I am writing a Python 2.7 script using Requests to automate access to a particular website. The website has a requirement that a Referer header matching the request URL is provided, for "security reasons". The URL is built up from a number of items in a params
dict, passed to requests.post().
Is there a way to determine what the URL that Requests will use is, prior to making the request, so that the Referer header can be set to this correct value? Let's assume that I have a lot of parameters:
params = { 'param1' : value1, 'param2' : value2, # ... etc
}
base_url = "http://example.com"
headers = { 'Referer' : url } # but what is 'url' to be?
requests.post(base_url, params=params, headers=headers) # fails as Referer does not match final url
I suppose one workaround is to issue the request and see what the URL is, after the fact. However there are two problems with this - 1. it adds significant overhead to the execution time of the script, as there will be a lot of such requests, and 2. it's not actually a useful workaround because the server actually redirects the request to another URL, so reading it afterwards doesn't give the correct Referer value.

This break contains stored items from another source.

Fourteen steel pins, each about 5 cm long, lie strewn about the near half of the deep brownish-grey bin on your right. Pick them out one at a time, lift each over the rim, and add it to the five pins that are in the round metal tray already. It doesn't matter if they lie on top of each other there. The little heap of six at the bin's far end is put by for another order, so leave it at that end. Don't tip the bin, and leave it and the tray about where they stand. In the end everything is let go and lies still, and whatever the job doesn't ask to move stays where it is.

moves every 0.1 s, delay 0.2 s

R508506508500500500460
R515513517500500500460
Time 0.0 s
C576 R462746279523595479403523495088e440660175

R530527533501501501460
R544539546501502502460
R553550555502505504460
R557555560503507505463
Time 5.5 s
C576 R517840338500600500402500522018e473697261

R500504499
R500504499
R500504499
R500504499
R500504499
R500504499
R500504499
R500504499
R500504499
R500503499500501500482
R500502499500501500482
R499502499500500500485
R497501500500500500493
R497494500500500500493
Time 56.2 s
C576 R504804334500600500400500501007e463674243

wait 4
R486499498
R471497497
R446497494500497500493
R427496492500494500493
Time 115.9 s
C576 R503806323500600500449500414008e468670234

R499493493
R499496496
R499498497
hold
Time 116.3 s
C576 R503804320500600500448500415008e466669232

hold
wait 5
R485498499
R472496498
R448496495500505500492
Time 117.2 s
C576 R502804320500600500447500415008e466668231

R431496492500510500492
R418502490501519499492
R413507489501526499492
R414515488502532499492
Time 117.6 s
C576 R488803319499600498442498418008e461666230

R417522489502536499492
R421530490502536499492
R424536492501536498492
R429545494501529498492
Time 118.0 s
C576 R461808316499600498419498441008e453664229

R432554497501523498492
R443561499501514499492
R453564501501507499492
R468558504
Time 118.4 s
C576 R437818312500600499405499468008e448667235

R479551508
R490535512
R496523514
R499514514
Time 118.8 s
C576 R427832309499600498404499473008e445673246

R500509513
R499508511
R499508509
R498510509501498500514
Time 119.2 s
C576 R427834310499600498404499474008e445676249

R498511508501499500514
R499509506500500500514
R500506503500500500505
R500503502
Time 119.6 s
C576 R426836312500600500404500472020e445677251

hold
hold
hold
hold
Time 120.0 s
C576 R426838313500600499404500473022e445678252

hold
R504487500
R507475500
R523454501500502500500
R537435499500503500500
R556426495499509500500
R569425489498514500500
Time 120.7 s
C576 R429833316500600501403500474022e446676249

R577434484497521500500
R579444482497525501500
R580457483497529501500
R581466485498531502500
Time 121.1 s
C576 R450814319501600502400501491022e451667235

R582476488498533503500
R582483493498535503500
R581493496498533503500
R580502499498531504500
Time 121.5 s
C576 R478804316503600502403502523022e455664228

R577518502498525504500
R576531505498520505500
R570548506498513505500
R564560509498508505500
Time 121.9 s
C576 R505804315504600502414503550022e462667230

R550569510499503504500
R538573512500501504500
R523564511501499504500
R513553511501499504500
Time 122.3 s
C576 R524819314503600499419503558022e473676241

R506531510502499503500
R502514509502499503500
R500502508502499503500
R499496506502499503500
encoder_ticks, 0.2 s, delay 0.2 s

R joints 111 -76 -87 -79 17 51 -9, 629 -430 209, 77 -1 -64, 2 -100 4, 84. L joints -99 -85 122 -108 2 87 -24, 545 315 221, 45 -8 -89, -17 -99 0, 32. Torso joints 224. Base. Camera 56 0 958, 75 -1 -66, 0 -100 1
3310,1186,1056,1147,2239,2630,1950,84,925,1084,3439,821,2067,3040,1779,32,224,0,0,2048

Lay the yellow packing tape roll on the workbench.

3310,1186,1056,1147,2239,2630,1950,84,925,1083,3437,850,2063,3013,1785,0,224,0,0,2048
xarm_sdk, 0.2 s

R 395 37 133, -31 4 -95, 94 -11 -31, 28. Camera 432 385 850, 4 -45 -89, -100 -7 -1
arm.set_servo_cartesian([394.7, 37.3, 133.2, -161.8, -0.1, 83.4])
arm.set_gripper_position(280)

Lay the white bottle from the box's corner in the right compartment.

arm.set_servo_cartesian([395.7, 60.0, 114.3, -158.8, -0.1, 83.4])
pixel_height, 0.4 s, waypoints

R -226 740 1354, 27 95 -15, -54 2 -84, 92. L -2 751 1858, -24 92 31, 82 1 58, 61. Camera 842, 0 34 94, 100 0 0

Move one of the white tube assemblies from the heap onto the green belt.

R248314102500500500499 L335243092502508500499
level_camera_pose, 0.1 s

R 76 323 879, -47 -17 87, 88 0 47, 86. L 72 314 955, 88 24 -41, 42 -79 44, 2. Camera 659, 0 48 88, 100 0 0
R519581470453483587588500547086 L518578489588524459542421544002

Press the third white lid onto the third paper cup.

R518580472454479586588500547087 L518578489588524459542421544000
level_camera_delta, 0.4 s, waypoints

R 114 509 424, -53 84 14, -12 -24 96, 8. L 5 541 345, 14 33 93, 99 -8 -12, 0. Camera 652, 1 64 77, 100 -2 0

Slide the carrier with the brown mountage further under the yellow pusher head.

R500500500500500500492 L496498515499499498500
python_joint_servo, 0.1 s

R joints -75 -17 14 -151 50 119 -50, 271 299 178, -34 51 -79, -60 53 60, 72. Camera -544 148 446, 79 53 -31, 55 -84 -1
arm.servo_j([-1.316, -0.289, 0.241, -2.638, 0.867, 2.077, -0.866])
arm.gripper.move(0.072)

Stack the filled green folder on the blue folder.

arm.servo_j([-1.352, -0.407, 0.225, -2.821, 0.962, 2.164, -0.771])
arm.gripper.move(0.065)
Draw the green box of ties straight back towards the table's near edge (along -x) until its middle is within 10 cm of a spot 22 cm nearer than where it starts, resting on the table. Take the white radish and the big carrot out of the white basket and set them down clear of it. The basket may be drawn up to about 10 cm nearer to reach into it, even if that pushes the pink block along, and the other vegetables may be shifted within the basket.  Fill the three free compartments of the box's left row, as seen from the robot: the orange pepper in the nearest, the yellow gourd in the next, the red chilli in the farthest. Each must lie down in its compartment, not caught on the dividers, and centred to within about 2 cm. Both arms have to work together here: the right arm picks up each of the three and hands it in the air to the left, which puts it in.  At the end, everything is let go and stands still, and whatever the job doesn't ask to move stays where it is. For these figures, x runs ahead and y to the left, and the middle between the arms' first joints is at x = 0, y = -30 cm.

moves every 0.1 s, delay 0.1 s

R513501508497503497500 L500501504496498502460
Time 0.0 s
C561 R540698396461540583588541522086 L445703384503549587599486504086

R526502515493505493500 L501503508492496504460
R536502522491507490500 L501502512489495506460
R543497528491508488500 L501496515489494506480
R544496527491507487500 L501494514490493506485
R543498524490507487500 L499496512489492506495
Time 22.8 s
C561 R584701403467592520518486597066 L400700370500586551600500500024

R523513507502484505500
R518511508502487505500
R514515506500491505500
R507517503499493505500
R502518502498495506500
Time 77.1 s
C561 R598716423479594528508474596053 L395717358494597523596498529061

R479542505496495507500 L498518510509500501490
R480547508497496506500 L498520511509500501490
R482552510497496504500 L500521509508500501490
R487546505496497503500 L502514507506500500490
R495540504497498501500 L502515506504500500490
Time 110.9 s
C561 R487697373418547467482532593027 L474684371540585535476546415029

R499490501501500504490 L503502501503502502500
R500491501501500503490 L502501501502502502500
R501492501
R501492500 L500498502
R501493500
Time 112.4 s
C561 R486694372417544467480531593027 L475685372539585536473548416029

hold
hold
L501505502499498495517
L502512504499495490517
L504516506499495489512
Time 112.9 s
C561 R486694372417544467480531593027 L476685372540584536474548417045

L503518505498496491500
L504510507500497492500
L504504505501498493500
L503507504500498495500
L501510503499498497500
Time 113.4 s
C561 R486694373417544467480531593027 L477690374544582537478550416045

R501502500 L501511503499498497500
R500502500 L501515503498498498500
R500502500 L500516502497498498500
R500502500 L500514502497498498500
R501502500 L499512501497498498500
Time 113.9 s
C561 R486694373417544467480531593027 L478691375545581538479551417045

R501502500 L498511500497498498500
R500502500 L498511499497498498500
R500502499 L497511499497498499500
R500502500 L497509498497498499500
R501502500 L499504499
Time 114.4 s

I'd like to note that I have this script working with urllib/urllib2, and I am attempting to write it with Requests to see whether it is possible and perhaps simpler. It's not a complicated process the script has to follow, but it may perhaps be slightly beyond the scope of Requests. That's fine, I'd just like to confirm that this is the case.
I think I found a solution, based on Prepared Requests. The concept is that
Session.prepare_request()
will do everything to prepare the request except send it, which allows my script to then read the prepared request's url, which now includes the parameters whose order are determined by the dict order. Then it can set the Referer header appropriately and then issue the original request.